PAGINA F         - 38

Gli scienziati avvertono le Nazioni Unite dell’imminente fallimento del capitalismo



DI NAFEEZ AHMED - Fonte

Un discostamento dai combustibili fossili, favorito dal cambiamento climatico,significa che per l’economia mondiale ci sarà in sostanza necessità di mutamento

Il capitalismo come lo conosciamo è finito. Così suggerisce una nuova relazione commissionata da un gruppo di scienziati, nominati dal Segretario Generale delle Nazioni Unite. Il motivo principale? Stiamo passando rapidamente a un’economia globale radicalmente diversa, a causa del nostro sfruttamento sempre più insostenibile delle risorse ambientali del pianeta.

Il cambiamento climatico e le estinzioni di specie stanno accelerando,proprio mentre le società stanno subendo disuguaglianze crescenti, disoccupazione, crescita economica lenta, aumento dei livelli del debito e governi impotenti. Contrariamente al modo in cui i politici di solito pensano in merito a questi problemi, il nuovo rapporto afferma che queste non sono affatto crisi distinte.

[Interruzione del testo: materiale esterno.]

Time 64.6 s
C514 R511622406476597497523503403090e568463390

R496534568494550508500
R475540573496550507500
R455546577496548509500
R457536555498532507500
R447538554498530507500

Piuttosto, queste crisi fanno parte della stessa transizione cruciale verso una nuova era, caratterizzata da produzione inefficiente di combustibili fossili e da crescenti costi del cambiamento climatico. Come riporta il documento, il pensiero economico capitalista convenzionale non può più spiegare, prevedere o risolvere il funzionamento dell’economia globale in questa nuova era.

Transizione energetica

Queste sono le forti implicazioni di un nuovo documento scientifico preparato da un gruppo di biofisici finlandesi. Alla squadra dell’Unità di ricerca del BIOS in Finlandia è stato chiesto di fornire uno studio, che possa promuovere la stesura del Global Sustainable Development Report(GSDR) delle Nazioni Unite che sarà pubblicato nel 2019.

Per la “prima volta nella storia umana”, si legge nel documento, le economie capitaliste stanno “passando a fonti energetiche meno efficienti dal punto di vista energetico”. Questo vale per tutte le forme di energia. Produrre energia utilizzabile (“exergia”)(1) per continuare a dare spinta alle “attività umane di base e non di base” nella civiltà industriale “richiederà più sforzo, non dimeno”.

“Le economie hanno esaurito la capacità degli ecosistemi planetari di gestire gli scarti generati dall’energia e dall’uso dei materiali”

La quantità di energia che possiamo estrarre, rispetto all’energia che stiamo usando per estrarla, sta diminuendo “su tutto lo spettro – gli oli non convenzionali, il nucleare e le energie rinnovabili restituiscono meno energia nella [fase di] produzione, rispetto agli oli convenzionali, la cui produzione ha raggiunto il picco – e le società hanno bisogno di abbandonare i combustibili fossili a causa del loro impatto sul clima”, afferma il documento.

Il passaggio alle rinnovabili potrebbe aiutare a risolvere la sfida climatica, ma per il prossimo futuro non genererà gli stessi livelli di energia come il petrolio convenzionale a basso costo.

Nel frattempo, la nostra fame di energia sta determinando ciò che il documento definisce “costi sommersi”. Maggiore è il consumo di energia e materiali, maggiore è la quantità di rifiuti che generiamo e quindi maggiori sono i costi ambientali. Anche se possono essere ignorati per un po’, alla fine quei costi ambientali si traducono direttamente in costi economici, poiché diventa più difficile ignorare il loro impatto sulle nostre società.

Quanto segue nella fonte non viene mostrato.